Scientific classification
- Kingdom: Animalia
- Phylum: Chordata
- Class: Reptilia
- Order: Squamata
- Family: Lacertidae
- Genus: Hellenolacerta Arnold, Arribas & Carranza, 2007
- Species: H. graeca
- Binomial name: Hellenolacerta graeca Bedriaga, 1886
- Synonyms: Lacerta graeca

= Greek rock lizard =

- Genus: Hellenolacerta
- Species: graeca
- Authority: Bedriaga, 1886
- Conservation status: LC
- Synonyms: Lacerta graeca
- Parent authority: Arnold, Arribas & Carranza, 2007

Species of lizard

The Greek rock lizard (Hellenolacerta graeca) is a species of lizard in the family Lacertidae. Endemic to Greece, its natural habitats are temperate forests, Mediterranean-type shrubby vegetation, rocky areas, and pastureland. It is threatened by habitat loss.The International Union for Conservation of Nature has listed it as being "near threatened".

==Description==
The Greek rock lizard is a medium-sized species growing to a snout-to-vent length of about 8 cm with a tail at least twice as long as this. The body is somewhat flattened and the legs are relatively long and slender. The colour is usually a glossy greyish-brown but may be more yellowish-brown, sometimes with a faint reddish tinge. Males have irregular dark spots on the back and dark flanks with many small pale spots. Females have smaller heads, fewer dark spots on the back and the pale spots on the flanks are more diffuse. Sometimes there are one or two blue spots above the shoulder; in males, these may extend a short way along the flanks. The underparts are yellow or orange and are usually speckled with fine dark markings, especially on the throat.

==Distribution and habitat==
The Greek rock lizard is endemic to southern Greece where it is found only in the Peloponnese region, at altitudes of up to 1600 m above sea level but usually within the range 300 to 700 m. It is typically found near streams and pools, in light woodland, at the edge of fields bordering woodland and in shady areas of rock or scree.(rocky habitats with sufficient humidity).

==Behaviour==
The Greek rock lizard is an agile species and climbs on rocks, walls, parapets and tree trunks but avoids prolonged periods in the full sun. Although it is mainly a climber, it does sometimes forage on the ground.
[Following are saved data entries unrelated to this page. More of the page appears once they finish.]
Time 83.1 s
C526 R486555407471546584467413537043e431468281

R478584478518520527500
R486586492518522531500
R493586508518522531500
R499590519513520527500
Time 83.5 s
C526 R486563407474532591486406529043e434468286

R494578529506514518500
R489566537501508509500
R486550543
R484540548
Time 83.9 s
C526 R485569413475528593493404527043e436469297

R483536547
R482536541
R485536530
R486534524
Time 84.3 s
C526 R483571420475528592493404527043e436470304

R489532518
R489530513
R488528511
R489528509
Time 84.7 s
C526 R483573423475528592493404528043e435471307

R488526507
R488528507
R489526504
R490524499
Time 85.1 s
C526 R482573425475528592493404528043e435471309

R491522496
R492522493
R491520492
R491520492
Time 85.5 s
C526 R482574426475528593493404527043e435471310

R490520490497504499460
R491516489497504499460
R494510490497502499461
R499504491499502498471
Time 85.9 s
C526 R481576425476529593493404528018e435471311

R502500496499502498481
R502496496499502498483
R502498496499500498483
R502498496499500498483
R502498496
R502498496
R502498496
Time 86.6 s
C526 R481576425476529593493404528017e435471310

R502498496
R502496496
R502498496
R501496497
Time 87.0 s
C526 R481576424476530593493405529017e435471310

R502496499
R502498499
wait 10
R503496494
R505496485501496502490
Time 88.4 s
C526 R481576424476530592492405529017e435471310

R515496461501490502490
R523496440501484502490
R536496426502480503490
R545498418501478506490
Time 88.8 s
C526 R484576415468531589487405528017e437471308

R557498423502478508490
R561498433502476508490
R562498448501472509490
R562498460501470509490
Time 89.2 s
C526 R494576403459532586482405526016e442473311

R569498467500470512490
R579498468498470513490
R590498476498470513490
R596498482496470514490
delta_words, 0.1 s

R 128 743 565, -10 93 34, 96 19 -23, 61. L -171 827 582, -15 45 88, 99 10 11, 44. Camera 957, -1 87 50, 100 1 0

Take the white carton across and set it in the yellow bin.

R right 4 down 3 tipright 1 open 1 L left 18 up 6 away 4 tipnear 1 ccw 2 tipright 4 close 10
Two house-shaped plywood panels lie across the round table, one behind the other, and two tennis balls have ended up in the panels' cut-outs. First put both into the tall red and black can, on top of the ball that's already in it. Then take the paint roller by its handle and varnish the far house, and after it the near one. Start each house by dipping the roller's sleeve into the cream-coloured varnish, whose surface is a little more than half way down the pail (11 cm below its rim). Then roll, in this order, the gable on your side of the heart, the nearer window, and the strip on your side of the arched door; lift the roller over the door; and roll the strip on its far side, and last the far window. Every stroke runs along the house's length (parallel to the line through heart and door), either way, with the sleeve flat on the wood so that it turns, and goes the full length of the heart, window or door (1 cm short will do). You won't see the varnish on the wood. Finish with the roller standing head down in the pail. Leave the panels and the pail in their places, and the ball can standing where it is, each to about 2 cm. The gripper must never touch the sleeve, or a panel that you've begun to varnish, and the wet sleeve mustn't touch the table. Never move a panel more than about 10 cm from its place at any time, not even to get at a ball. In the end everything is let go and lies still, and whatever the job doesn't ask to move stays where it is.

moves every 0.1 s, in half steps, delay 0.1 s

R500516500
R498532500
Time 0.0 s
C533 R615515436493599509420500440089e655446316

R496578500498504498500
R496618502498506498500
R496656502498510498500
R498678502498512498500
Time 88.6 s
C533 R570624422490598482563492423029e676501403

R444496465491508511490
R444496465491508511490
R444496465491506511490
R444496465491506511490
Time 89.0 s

The female lays a single clutch of up to six eggs, in a crevice or concealed place, and the eggs take about six weeks to hatch. When the lizard gets angry, it will in some cases spit acid at other animals that annoy it.

==Status==
The chief threats faced by the Greek rock lizard are fires and the planting of Eucalyptus trees in place of the natural vegetation of the region. Although the lizard is quite common in places, its total area of occupancy is only around 20000 km2 and as the amount of suitable habitat is reduced, its numbers are decreasing. The International Union for Conservation of Nature has listed it as being "least concern".